Does that mean you need to log into every firewall every day and check the security logs? NO! Well, you can do that if you like, but that is very resource-intensive. Security automation tools make this task much easier.
Implementing a security automation tool like FortiSIEM allows you to ingest logs from each of your medical device network segments, as well as from PACS servers, from the modalities and devices themselves if supported, and from probes on the network if you wish. The SIEM product can monitor traffic over time and allow you to build a benchmark of normal services. You can then set alarms and alerts notifying you of suspicious traffic. If your firewalls support packet inspection, they can notify your SIEM service of unusual activity or malware targeting your medical devices. You can have multiple dashboards for different people. For example, biomed can have a dashboard showing alarms, alerts, and traffic flows on the affected network segments but can be restricted to view-only mode. Your network engineering and security operations staff can have more detailed views into potential alarms and anomalies, and have the ability to modify rules, test traffic, route traffic to a sandbox environment. Your radiology or lab manager can have a dashboard showing traffic flows so they can verify increased traffic loads with increased patient loads.
What if I don’t have the manpower to monitor this traffic?
That is where a company such as SageNet comes in. We monitor traffic for hundreds of customers and over 200,000 network connections. We can monitor your traffic, investigate suspicious traffic, and notify your security team of unusual behavior that needs investigation. Our SIEM-as-a-service offering will handle the complexities and 24/7 monitoring needed to ensure your devices stay safe and secure.
How can I determine if my CT has been hacked?
Your CT (or medical device vendor) should offer tools to scan your device for malware. However, this may not always catch intrusions, especially attacks on zero-day unknown bugs in the operating system. Another way is to do packet capture and decodes of the traffic going into and out of the CT.
First you will want to look for unusual data flows. This is fairly simple to do and your existing engineers should be able to determine if traffic is going to valid devices on your network. They will know the IP address of your PACS, RIS, film printer, and other devices and if they see unusual traffic outbound for public IP addresses, or devices on your network that your CT should not be communicating with, they can further drill down into the issue, talk to the manufacturer, and determine if the traffic is normal.
In addition to looking at packet flow, you can look for unusual DNS queries, ICMP traffic, or encrypted traffic traveling to other devices.
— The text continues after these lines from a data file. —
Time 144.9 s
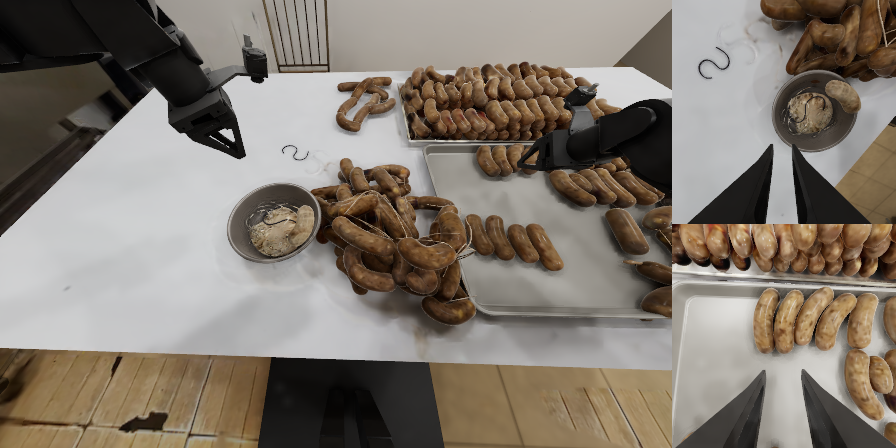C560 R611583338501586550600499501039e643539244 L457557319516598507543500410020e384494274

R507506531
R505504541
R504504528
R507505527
If your CT is regularly querying your DNS server for outside addresses, this can be a clue to unauthorized traffic. If your CT is sending encrypted packets anywhere, you will want to contact your vendor to determine if this is normal traffic flow.
An experienced engineer with an understanding of medical device workflow can decode the packets and determine if the data being transmitted is valid or may contain malware. This takes advanced knowledge and is normally not done by many hospital network engineers, who are more general in nature.